What remains are streets lined with empty buildings and little else. The town did not shrink gradually; it simply stopped. Glenrio is included because its ghost streets are a direct result of modern transportation planning. Growth ended the moment cars stopped coming through.
7. Cairo, Illinois

Cairo once occupied a strategic location at the confluence of the Mississippi and Ohio Rivers. In the 19th century, it was promoted as a future commercial powerhouse and transportation hub. Changes in trade routes, industry, and long-term economic decline steadily reduced its population. Racial tensions and disinvestment accelerated the loss.
Cairo’s streets feel oversized for the people who remain. Entire blocks of homes and storefronts stand empty but intact. The infrastructure reflects a city that expected continued importance. Its decline shows how geography alone cannot guarantee lasting growth.
8. Thurmond, West Virginia

Thurmond was a booming railroad town in the early 20th century, serving coal mines throughout the region. The town had hotels, banks, and businesses catering to rail traffic and workers. As railroads modernized and coal employment declined, the town’s role faded. Residents left as jobs disappeared.
Thurmond’s streets are still clearly defined despite having only a handful of residents. Many buildings remain standing, locked in place by geography. The town is included because it shows how a single-industry economy can hollow out a place completely. Growth stalled when the trains stopped needing it.
9. Empire, Nevada

Empire was a classic company town built around a gypsum plant that supplied materials for drywall. At its peak, it had a school, a medical center, a store, and housing for hundreds of workers and their families. The town’s future seemed secure as long as construction demand stayed strong. When the plant shut down in 2011, the town was effectively closed almost overnight.
Empire belongs on this list because its streets were functional right up until the end. Residents were given weeks to leave, not years to adjust. The road grid, sidewalks, and empty homes remain in the desert with no organic reason to refill. It’s a modern example of how quickly promised stability can disappear when a single employer pulls out.
10. Gary, Indiana

Gary was founded as a company town for U.S. Steel and grew rapidly in the early 20th century. It was promoted as a model industrial city with stable jobs and modern amenities. Deindustrialization and population loss hollowed out large sections of the city. Entire neighborhoods were left behind.
Gary’s inclusion comes from scale rather than total abandonment. Streets remain fully urban but often nearly empty. The city shows how industrial optimism can outpace long-term sustainability. Its ghost streets exist within a place that technically still functions.
11. Monowi, Nebraska

Monowi once supported farms, businesses, and a small but stable population.
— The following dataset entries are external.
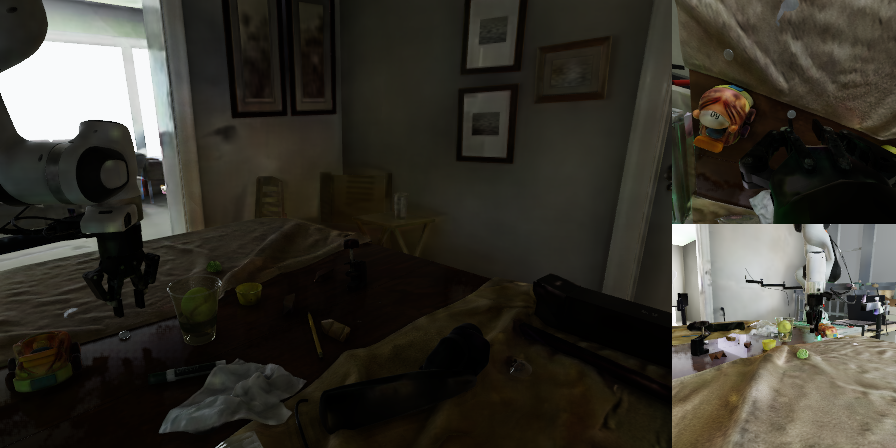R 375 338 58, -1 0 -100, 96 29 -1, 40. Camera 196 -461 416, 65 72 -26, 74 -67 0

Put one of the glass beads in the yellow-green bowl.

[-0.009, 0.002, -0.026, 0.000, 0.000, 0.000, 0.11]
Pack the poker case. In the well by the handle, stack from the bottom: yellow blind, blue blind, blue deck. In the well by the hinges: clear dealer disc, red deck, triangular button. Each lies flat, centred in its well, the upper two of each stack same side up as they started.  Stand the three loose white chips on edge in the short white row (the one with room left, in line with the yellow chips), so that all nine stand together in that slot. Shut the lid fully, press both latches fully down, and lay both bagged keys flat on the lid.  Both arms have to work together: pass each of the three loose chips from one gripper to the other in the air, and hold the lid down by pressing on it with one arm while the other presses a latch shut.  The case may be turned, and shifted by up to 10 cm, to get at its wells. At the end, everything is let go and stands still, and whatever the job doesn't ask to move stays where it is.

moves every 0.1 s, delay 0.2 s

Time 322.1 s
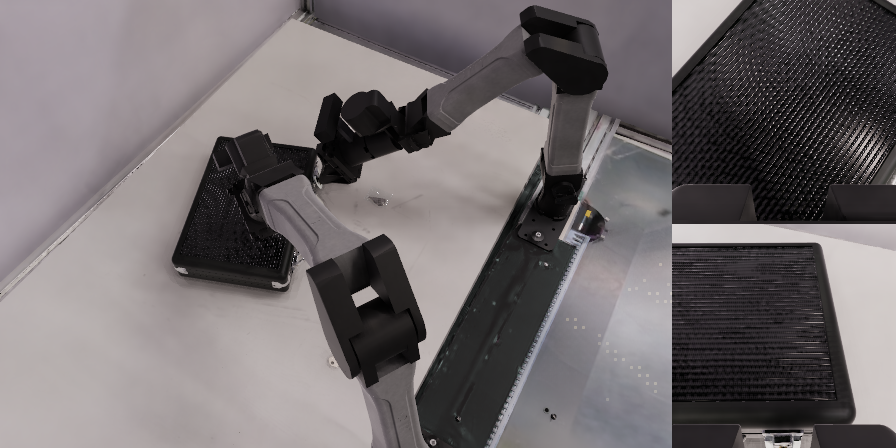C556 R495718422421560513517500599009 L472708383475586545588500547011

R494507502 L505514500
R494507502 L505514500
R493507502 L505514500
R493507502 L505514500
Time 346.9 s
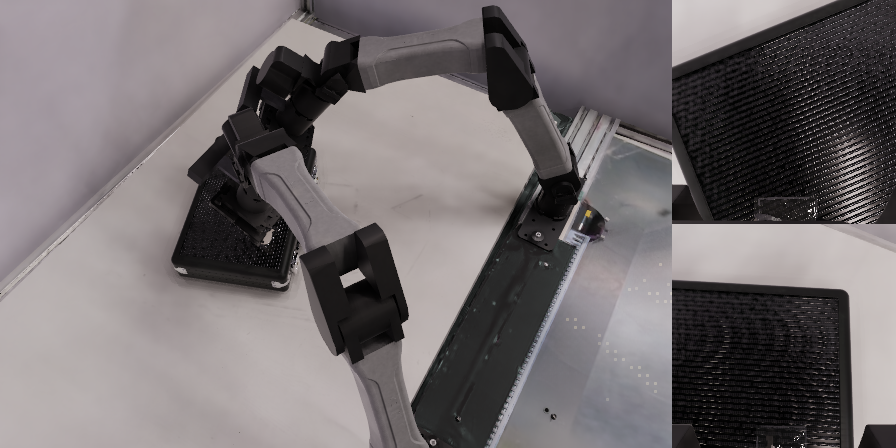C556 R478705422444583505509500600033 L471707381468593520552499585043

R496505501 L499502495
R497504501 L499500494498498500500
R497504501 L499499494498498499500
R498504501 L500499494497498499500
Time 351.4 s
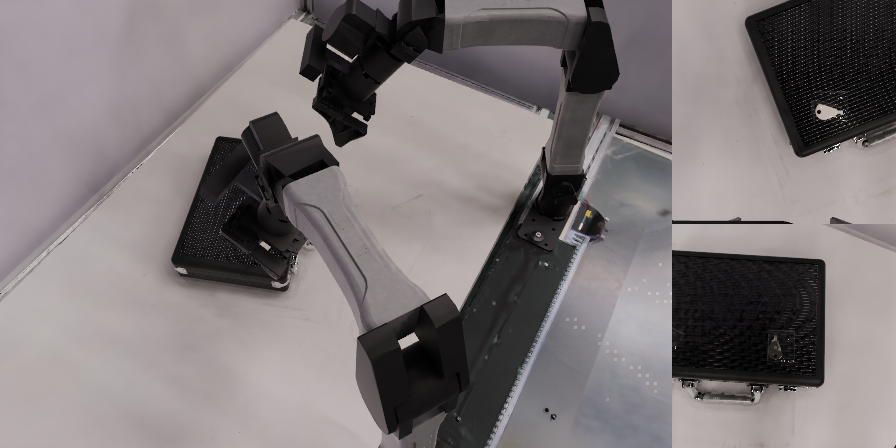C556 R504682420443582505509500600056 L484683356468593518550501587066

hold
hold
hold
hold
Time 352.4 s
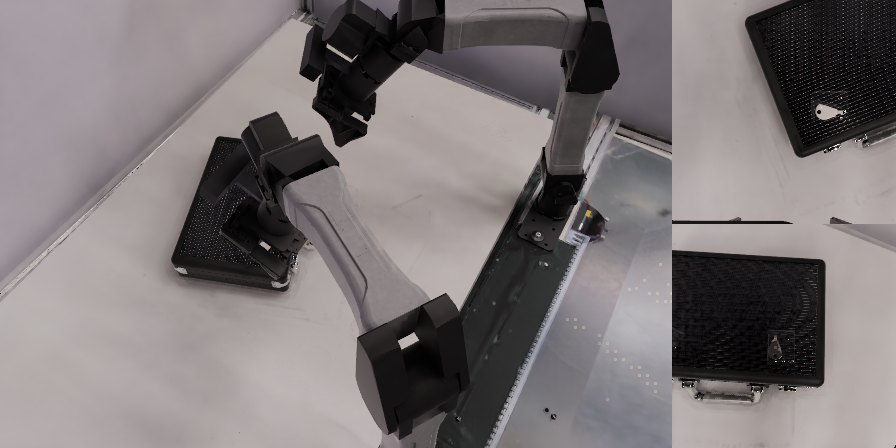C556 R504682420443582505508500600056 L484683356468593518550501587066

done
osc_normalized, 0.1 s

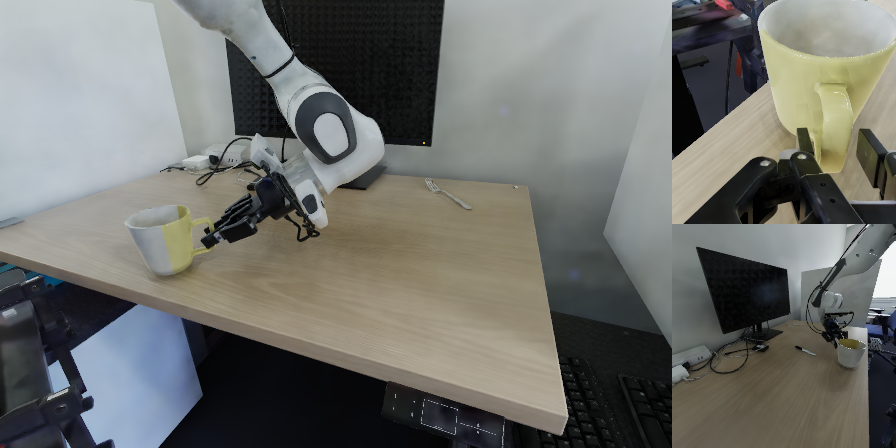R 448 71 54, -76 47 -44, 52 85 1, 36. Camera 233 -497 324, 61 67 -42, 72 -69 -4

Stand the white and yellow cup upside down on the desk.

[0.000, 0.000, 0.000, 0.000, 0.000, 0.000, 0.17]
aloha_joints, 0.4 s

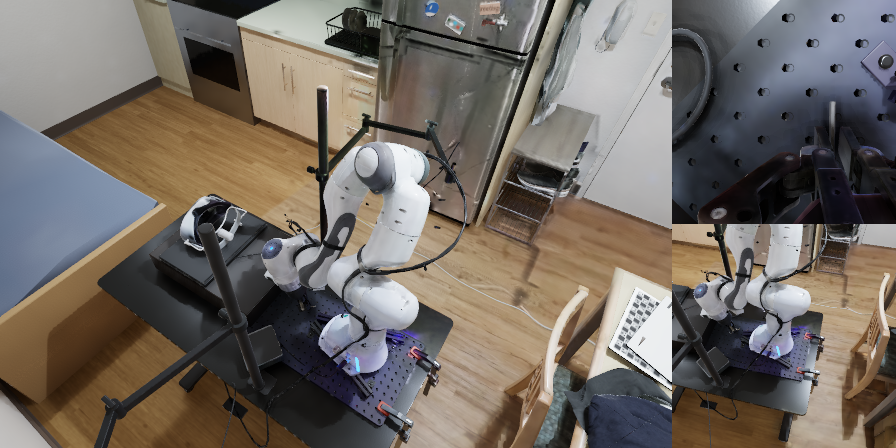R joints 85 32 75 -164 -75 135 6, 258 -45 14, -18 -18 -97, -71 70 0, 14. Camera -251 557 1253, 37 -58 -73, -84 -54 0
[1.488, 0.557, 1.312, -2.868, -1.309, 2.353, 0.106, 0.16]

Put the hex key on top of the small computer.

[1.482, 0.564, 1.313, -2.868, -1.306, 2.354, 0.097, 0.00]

Like many rural towns, it expected gradual growth or at least continuity. Young residents left for larger cities, and services slowly disappeared. By the early 2000s, only one resident remained.
Monowi’s streets are quiet because there is simply no one left to walk them. The town still exists legally, with a mayor and licenses issued to itself. It earns its place because its decline was not sudden or dramatic. Instead, growth faded into silence one departure at a time.